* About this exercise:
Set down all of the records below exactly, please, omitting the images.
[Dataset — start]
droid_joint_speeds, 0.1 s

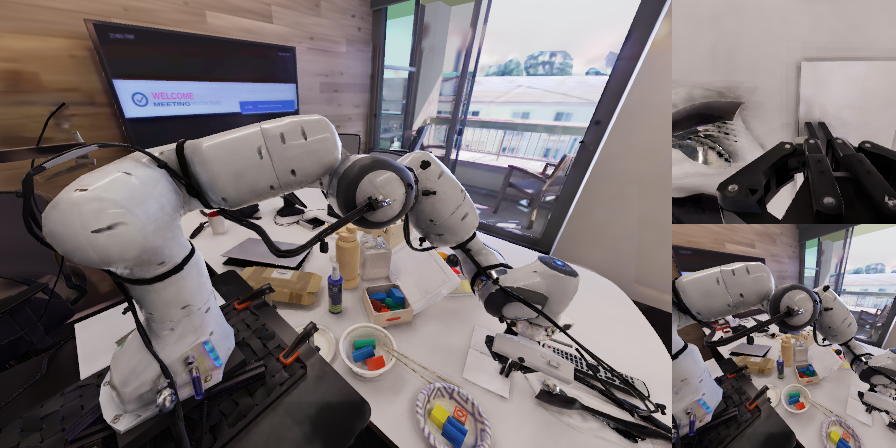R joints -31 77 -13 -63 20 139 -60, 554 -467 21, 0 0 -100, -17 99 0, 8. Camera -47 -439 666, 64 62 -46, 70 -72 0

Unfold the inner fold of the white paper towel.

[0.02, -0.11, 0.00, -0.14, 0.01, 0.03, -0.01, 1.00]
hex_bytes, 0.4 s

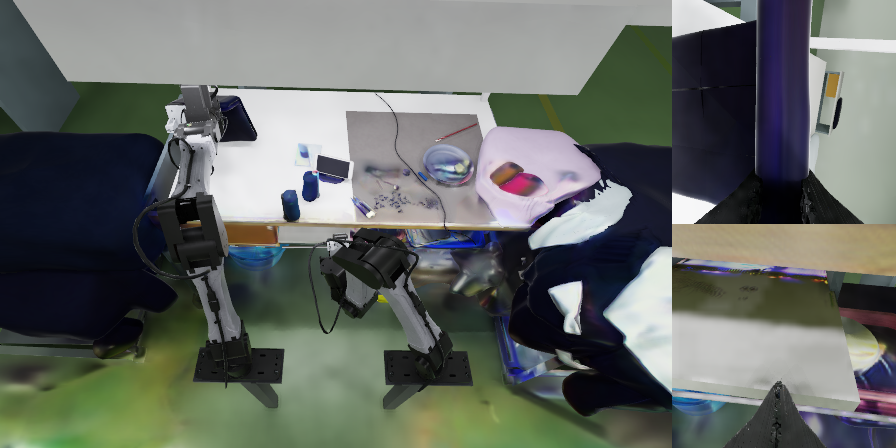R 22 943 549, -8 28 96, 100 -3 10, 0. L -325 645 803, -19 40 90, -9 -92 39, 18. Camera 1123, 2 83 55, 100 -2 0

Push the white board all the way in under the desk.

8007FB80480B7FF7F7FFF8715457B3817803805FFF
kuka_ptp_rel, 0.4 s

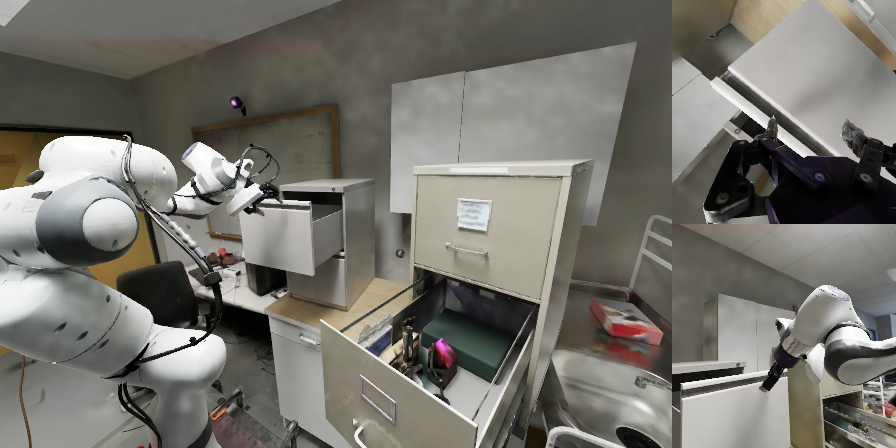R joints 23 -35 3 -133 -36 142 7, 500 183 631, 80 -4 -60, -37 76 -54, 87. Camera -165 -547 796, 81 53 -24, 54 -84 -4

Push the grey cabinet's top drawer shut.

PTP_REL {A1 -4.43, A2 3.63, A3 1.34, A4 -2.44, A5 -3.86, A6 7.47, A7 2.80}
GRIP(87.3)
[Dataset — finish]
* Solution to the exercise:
droid_joint_speeds, 0.1 s

R joints -31 77 -13 -63 20 139 -60, 554 -467 21, 0 0 -100, -17 99 0, 8. Camera -47 -439 666, 64 62 -46, 70 -72 0

Unfold the inner fold of the white paper towel.

[0.02, -0.11, 0.00, -0.14, 0.01, 0.03, -0.01, 1.00]
hex_bytes, 0.4 s

R 22 943 549, -8 28 96, 100 -3 10, 0. L -325 645 803, -19 40 90, -9 -92 39, 18. Camera 1123, 2 83 55, 100 -2 0

Push the white board all the way in under the desk.

8007FB80480B7FF7F7FFF8715457B3817803805FFF
kuka_ptp_rel, 0.4 s

R joints 23 -35 3 -133 -36 142 7, 500 183 631, 80 -4 -60, -37 76 -54, 87. Camera -165 -547 796, 81 53 -24, 54 -84 -4

Push the grey cabinet's top drawer shut.

PTP_REL {A1 -4.43, A2 3.63, A3 1.34, A4 -2.44, A5 -3.86, A6 7.47, A7 2.80}
GRIP(87.3)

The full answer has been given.